Monday, Jun. 22, 1998

Incite to Abort

By TAMALA M. EDWARDS

The problem with social engineering is that it so often falls prey to the law of unintended consequences. Take welfare reform in New Jersey. Five years ago, the state became a conservative favorite thanks to a tough new law ensuring that any woman who became pregnant while on welfare would not be given additional cash assistance for her new child. Advocates of the law, known as the family cap, called it a strike for personal responsibility, one that would force welfare parents to make the same family-planning decisions that working-class families do. Twenty-three other states followed suit.

But last week New Jersey learned of the measure's unforeseen consequences. According to a draft study prepared for the state health department by Rutgers University, the cap boosted New Jersey's abortion rate by an estimated 240 procedures a year. This "small but nontrivial" effect seemed to prove what antiabortion groups like the Catholic Conference have long warned: that some women having to choose between raising a child without cash benefits and having an abortion paid for by Medicaid will pick abortion.
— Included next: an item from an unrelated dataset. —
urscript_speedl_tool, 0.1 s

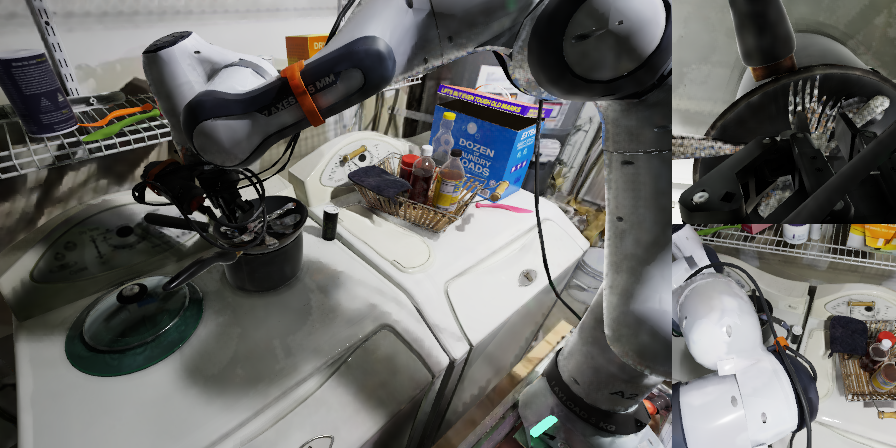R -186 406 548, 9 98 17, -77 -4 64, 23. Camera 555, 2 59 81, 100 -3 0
And the report is likely to become exhibit A for the American Civil Liberties Union and the NOW Legal and Educational Defense Fund, which are suing to repeal the law. This strange sorority of opponents also contends that the cap unfairly penalizes the 25,000 children born without benefits and has a disproportionate effect on African Americans.

State health officials have kicked the report back to Rutgers, alleging faulty methodology in the $1 million study. Governor Christine Todd Whitman, who had promised to revisit the law if it increased abortions, now sidesteps that pledge, saying the report is "only a draft." Conservative groups like the Heritage Foundation and the Family Research Council, which had lobbied for the cap to be made federal law despite the objections of other pro-life groups, avoided comment. But the hard questions aren't going away. Rutgers is reviewing its study, but researchers don't expect the results to change.